Lets look at scoring shots
First step is lets create the dataset to analyse.
afl.games$home.ss.diff<-afl.games$`Home Goals`+afl.games$`Home Behinds` -afl.games$`Away Goals`-afl.games$`Away Behinds`
afl.games$away.ss.diff<-afl.games$`Away Goals`+afl.games$`Away Behinds` -afl.games$`Home Goals`-afl.games$`Home Behinds`
# head(afl.games)
# glimpse(afl.games)
home<-select(afl.games,season,V3,V4,home.ss.diff)
away<-select(afl.games,season,V3,V6,away.ss.diff)
head(home)
## season V3 V4 home.ss.diff
## 1 1897 R1 Fitzroy 13
## 2 1897 R1 Collingwood 10
## 3 1897 R1 Geelong -3
## 4 1897 R1 South Melbourne -2
## 5 1897 R2 South Melbourne -1
## 6 1897 R2 Essendon 0
head(away)
## season V3 V6 away.ss.diff
## 1 1897 R1 Carlton -13
## 2 1897 R1 St Kilda -10
## 3 1897 R1 Essendon 3
## 4 1897 R1 Melbourne 2
## 5 1897 R2 Carlton 1
## 6 1897 R2 Collingwood 0
Looking at the above datasets (home, away) ideally you would just like to stack them on top of each other. We can do this using rbind. Before using rbind, one thing to keep in mind is that the columns should be named the same.
So lets rename the columns so that they are the same and then lets stack them on top of each other.
names(home)[names(home)=="season"]<-"Season"
names(home)[names(home)=="V3"]<-"Round"
names(home)[names(home)=="V4"]<-"Team"
names(home)[names(home)=="home.ss.diff"]<-"ss.diff"
names(away)[names(away)=="season"]<-"Season"
names(away)[names(away)=="V3"]<-"Round"
names(away)[names(away)=="V6"]<-"Team"
names(away)[names(away)=="away.ss.diff"]<-"ss.diff"
games<-rbind(home,away)
head(games)
## Season Round Team ss.diff
## 1 1897 R1 Fitzroy 13
## 2 1897 R1 Collingwood 10
## 3 1897 R1 Geelong -3
## 4 1897 R1 South Melbourne -2
## 5 1897 R2 South Melbourne -1
## 6 1897 R2 Essendon 0
glimpse(games)
## Observations: 30,814
## Variables: 4
## $ Season <dbl> 1897, 1897, 1897, 1897, 1897, 1897, 1897, 1897, 1897, ...
## $ Round <fct> R1 , R1 , R1 , R1 , R...
## $ Team <fct> Fitzroy , Collingwood , Geelong ...
## $ ss.diff <dbl> 13, 10, -3, -2, -1, 0, -5, 15, -1, -1, 7, 17, 12, 8, -...
What we want to do now is create a summary table whereby we can get the total scoring shot difference, the standard deviation of scoring shot differential and the average scoring shot differential by team within each season.

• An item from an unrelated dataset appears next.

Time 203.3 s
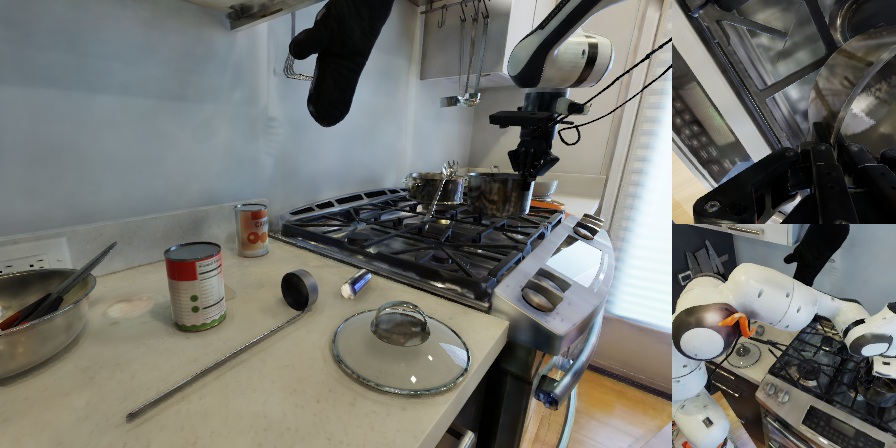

We can do that as follows:
games<-select(games,Season, Team,ss.diff)
afl<-group_by(games,Season,Team)
df1<-summarise(afl,total.ss.diff=sum(ss.diff),std.ss.diff=sd(ss.diff),average.ss.diff=mean(ss.diff))
head(df1)
## # A tibble: 6 x 5
## # Groups: Season [1]
## Season Team total.ss.diff std.ss.diff average.ss.diff
## <dbl> <fct> <dbl> <dbl> <dbl>
## 1 1897 "Carlton " -126 8.47 -9
## 2 1897 "Collingwood " 14 8.20 0.824
## 3 1897 "Essendon " 78 9.02 4.59
## 4 1897 "Fitzroy " 19 10.2 1.36
## 5 1897 "Geelong " 113 10.1 6.65
## 6 1897 "Melbourne " 38 9.68 2.24
glimpse(df1)
## Observations: 1,496
## Variables: 5
## $ Season <dbl> 1897, 1897, 1897, 1897, 1897, 1897, 1897, 1897...
## $ Team <fct> Carlton , Collingwood , Essend...

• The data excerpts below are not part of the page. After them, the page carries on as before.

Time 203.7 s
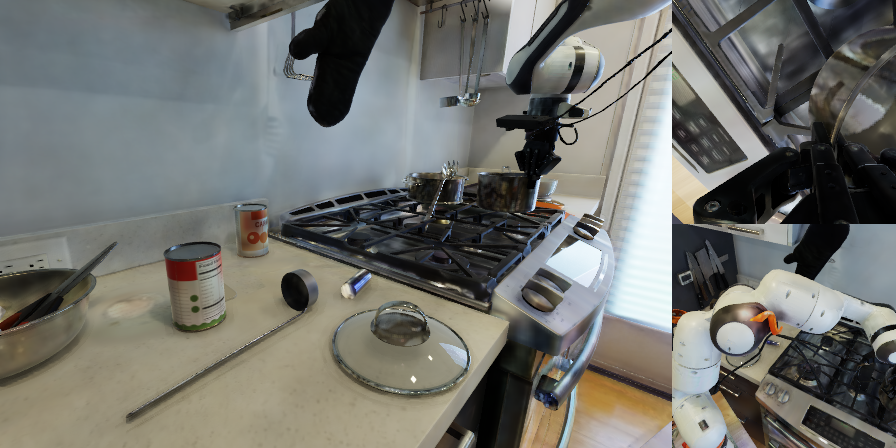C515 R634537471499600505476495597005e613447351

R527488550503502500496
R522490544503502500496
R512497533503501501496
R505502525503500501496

## $ total.ss.diff <dbl> -126, 14, 78, 19, 113, 38, 60, -196, -147, 128...
## $ std.ss.diff <dbl> 8.467131, 8.202403, 9.021217, 10.172415, 10.11...
## $ average.ss.diff <dbl> -9.0000000, 0.8235294, 4.5882353, 1.3571429, 6...
Now that we have the table we want, lets look at scoring shot differential, but instead of looking at it for all years, lets just look at things this side of 1999.
df1%>%filter(Season>1999)%>%
ggplot(aes(x=Season,y=average.ss.diff))+
geom_point() +geom_hline(yintercept = 5)+
geom_hline(yintercept = -5) +ylab("Average Scoring Shot Differential")
This graph is pretty interesting
From it we can see at first glance
- Only 3 teams have an absolute scoring shot differential average of over 5 this year which is the lowest its been in over 10 years.
- Only 1 team (guess who) get beaten by on average over 5 scoring shots which is the lowest its been this millenium
Of course we shouldn’t just base our conclusions from one graph. Now that you have the data, what would you graph?